Qiang Su et al. Cancer Med. 2021 Sep.

Abstract

Background: This study evaluated the predictive value of gene signatures for biochemical recurrence (BCR) in primary prostate cancer (PCa) patients.

Methods: Clinical features and gene expression profiles of PCa patients were attained from Gene Expression Omnibus (GEO) and The Cancer Genome Atlas (TCGA) datasets, which were further classified into a training set (n = 419), a validation set (n = 403). The least absolute shrinkage and selection operator Cox (LASSO-Cox) method was used to select discriminative gene signatures in training set for biochemical recurrence-free survival (BCRFS). Selected gene signatures established a risk score system. Univariate and multivariate analyses of prognostic factors about BCRFS were performed using the Cox proportional hazards regression models. A nomogram based on multivariate analysis was plotted to facilitate clinical application. Kyoto Encyclopedia of Gene and Genomes (KEGG) and Gene Ontology (GO) analyses were then executed for differentially expressed genes (DEGs).

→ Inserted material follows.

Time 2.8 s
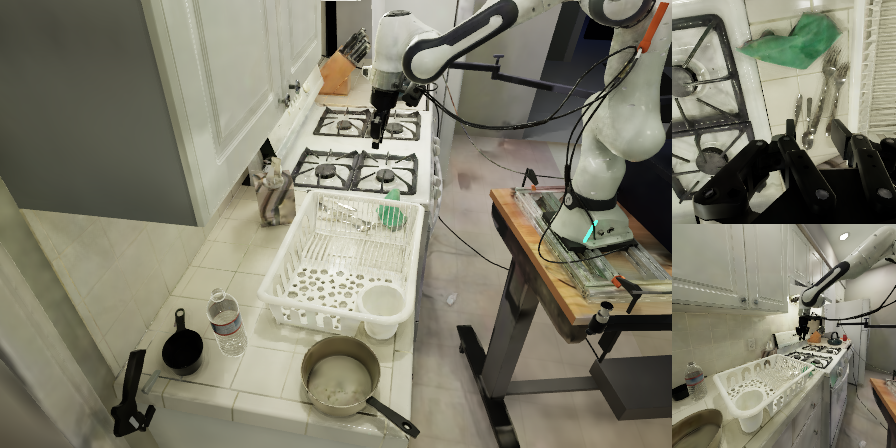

Results: Notably, the risk score could significantly identify BCRFS by time-dependent receiver operating characteristic (t-ROC) curves in the training set (3-year area under the curve (AUC) = 0.820, 5-year AUC = 0.809) and the validation set (3-year AUC = 0.723, 5-year AUC = 0.733).

Conclusions: Clinically, the nomogram model, which incorporates Gleason score and the risk score, could effectively predict BCRFS and potentially be utilized as a useful tool for the screening of BCRFS in PCa.

Keywords: LASSO-Cox regression; biochemical recurrence-free survival; gene signature; primary prostate cancer; radical therapy.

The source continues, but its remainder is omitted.